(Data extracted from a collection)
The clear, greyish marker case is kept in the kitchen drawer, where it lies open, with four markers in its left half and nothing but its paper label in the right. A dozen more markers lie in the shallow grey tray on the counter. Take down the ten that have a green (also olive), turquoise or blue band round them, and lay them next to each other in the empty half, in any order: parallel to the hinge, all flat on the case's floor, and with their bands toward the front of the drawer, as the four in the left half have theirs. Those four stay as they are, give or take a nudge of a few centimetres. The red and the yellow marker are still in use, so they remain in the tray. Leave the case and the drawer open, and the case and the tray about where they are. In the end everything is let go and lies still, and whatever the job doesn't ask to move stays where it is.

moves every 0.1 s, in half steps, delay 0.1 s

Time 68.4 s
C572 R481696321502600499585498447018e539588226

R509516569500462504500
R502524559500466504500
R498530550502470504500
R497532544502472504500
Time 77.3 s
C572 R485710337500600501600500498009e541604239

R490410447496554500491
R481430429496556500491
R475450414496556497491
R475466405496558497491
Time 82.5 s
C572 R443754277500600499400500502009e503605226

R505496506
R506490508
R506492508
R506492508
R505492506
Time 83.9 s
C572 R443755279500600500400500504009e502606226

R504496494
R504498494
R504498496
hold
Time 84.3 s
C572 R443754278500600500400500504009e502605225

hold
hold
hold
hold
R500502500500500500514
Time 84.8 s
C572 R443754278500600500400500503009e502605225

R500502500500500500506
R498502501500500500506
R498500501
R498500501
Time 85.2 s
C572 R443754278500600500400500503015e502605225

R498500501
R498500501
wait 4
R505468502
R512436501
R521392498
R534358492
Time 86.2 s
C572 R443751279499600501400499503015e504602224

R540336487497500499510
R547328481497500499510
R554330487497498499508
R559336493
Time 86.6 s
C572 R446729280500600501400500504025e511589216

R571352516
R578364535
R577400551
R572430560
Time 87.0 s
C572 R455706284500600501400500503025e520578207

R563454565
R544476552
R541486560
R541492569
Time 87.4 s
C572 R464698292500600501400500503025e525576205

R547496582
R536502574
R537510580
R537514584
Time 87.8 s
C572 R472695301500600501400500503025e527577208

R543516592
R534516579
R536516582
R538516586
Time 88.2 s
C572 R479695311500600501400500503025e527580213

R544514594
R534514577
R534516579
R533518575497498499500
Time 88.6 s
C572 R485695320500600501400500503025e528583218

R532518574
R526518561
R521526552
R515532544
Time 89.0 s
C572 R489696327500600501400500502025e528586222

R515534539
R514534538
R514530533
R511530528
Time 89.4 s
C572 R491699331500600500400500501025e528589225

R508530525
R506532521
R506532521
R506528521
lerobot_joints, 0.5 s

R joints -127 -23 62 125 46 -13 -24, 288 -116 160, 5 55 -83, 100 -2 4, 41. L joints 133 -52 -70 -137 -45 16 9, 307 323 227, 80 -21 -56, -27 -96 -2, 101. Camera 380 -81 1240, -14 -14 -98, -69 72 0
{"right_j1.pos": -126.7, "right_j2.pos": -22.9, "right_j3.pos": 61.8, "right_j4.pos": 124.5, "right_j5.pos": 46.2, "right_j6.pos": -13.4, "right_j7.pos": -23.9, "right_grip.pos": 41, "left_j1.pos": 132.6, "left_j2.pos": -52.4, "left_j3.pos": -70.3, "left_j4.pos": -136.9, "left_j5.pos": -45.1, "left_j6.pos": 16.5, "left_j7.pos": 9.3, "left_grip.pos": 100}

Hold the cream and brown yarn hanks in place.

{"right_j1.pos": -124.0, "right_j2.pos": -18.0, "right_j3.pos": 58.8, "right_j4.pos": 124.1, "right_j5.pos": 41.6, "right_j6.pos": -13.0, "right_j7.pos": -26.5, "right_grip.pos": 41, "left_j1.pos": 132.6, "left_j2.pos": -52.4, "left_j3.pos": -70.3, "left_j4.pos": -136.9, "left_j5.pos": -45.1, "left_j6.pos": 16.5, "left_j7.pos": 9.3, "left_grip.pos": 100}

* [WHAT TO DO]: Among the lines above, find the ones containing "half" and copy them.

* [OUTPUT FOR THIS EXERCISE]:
The clear, greyish marker case is kept in the kitchen drawer, where it lies open, with four markers in its left half and nothing but its paper label in the right. A dozen more markers lie in the shallow grey tray on the counter. Take down the ten that have a green (also olive), turquoise or blue band round them, and lay them next to each other in the empty half, in any order: parallel to the hinge, all flat on the case's floor, and with their bands toward the front of the drawer, as the four in the left half have theirs. Those four stay as they are, give or take a nudge of a few centimetres. The red and the yellow marker are still in use, so they remain in the tray. Leave the case and the drawer open, and the case and the tray about where they are. In the end everything is let go and lies still, and whatever the job doesn't ask to move stays where it is.
moves every 0.1 s, in half steps, delay 0.1 s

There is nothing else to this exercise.